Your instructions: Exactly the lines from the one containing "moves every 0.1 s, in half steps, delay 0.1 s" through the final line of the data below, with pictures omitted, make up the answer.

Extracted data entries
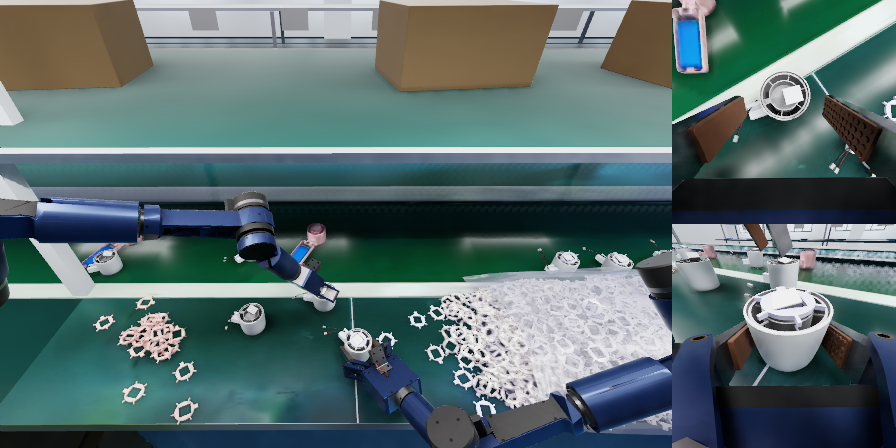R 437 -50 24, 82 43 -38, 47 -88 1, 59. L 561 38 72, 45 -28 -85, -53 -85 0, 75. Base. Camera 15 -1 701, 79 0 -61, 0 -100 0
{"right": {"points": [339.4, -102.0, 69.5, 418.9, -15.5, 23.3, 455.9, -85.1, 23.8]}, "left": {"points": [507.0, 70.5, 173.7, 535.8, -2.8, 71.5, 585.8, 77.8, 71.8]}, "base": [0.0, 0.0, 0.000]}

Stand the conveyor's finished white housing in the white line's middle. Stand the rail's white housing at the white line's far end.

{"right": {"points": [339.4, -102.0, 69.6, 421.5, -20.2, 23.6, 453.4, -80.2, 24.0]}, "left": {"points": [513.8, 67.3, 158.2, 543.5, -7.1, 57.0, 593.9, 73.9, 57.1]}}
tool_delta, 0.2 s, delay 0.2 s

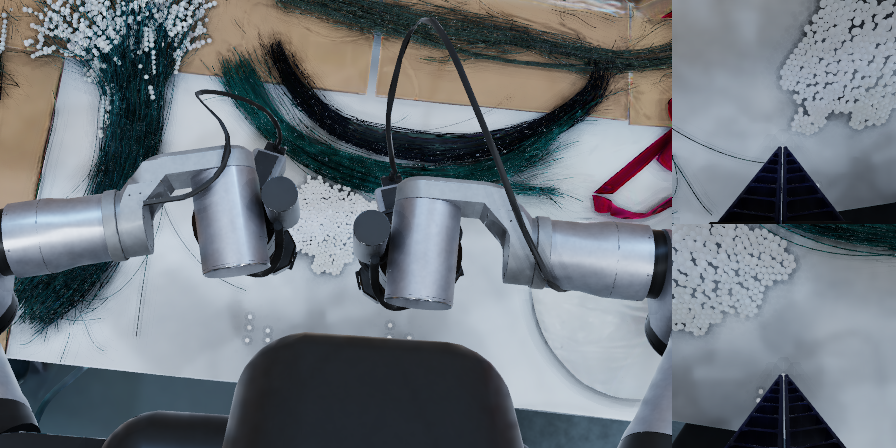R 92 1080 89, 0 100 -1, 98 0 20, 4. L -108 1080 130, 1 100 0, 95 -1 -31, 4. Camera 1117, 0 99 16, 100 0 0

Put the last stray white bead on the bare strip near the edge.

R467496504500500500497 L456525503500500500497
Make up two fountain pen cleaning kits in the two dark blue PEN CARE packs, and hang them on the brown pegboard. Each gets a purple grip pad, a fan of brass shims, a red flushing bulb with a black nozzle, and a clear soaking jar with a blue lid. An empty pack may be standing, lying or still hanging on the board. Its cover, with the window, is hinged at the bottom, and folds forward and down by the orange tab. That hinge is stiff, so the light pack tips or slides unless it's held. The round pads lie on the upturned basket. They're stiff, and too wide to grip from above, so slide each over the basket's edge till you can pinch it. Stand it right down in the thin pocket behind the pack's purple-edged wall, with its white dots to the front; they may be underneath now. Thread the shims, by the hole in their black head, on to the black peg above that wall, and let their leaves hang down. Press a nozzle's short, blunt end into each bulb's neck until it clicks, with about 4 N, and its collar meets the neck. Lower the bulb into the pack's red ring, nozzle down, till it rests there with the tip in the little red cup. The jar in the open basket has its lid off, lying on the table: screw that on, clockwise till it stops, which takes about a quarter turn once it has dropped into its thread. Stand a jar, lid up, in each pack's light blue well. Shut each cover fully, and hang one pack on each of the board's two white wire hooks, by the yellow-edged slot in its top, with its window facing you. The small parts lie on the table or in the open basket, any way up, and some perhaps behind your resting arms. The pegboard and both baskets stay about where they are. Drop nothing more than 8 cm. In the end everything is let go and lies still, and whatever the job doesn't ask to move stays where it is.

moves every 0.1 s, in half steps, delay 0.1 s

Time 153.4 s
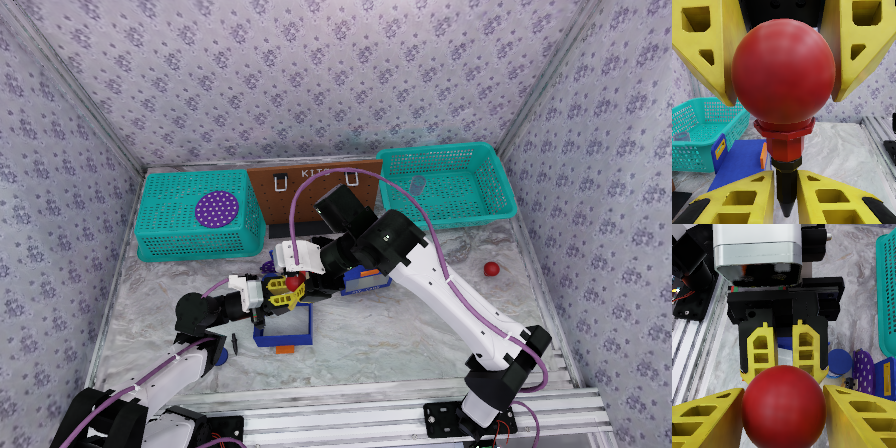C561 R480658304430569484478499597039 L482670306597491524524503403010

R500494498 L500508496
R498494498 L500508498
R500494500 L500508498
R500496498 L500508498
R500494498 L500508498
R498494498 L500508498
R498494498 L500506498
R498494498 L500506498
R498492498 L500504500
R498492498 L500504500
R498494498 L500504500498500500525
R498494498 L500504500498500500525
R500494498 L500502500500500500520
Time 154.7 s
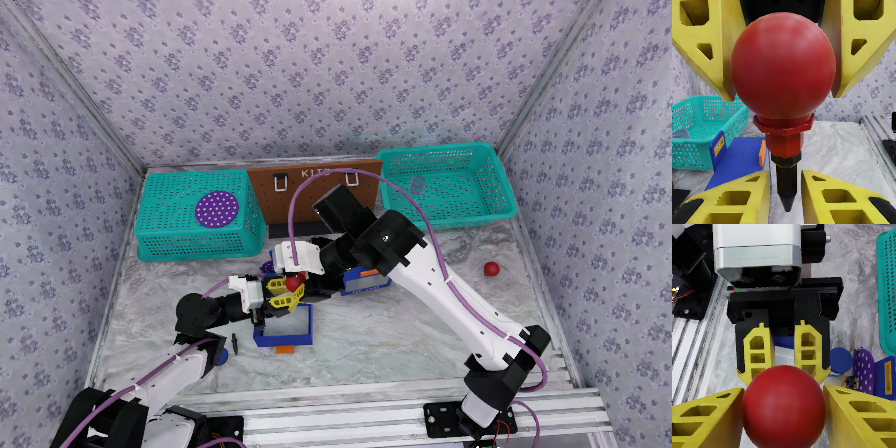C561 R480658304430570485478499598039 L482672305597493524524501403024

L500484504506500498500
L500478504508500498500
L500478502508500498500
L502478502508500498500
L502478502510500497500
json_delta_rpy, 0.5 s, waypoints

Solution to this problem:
moves every 0.1 s, in half steps, delay 0.1 s

Time 153.4 s
C561 R480658304430569484478499597039 L482670306597491524524503403010

R500494498 L500508496
R498494498 L500508498
R500494500 L500508498
R500496498 L500508498
R500494498 L500508498
R498494498 L500508498
R498494498 L500506498
R498494498 L500506498
R498492498 L500504500
R498492498 L500504500
R498494498 L500504500498500500525
R498494498 L500504500498500500525
R500494498 L500502500500500500520
Time 154.7 s
C561 R480658304430570485478499598039 L482672305597493524524501403024

L500484504506500498500
L500478504508500498500
L500478502508500498500
L502478502508500498500
L502478502510500497500
json_delta_rpy, 0.5 s, waypoints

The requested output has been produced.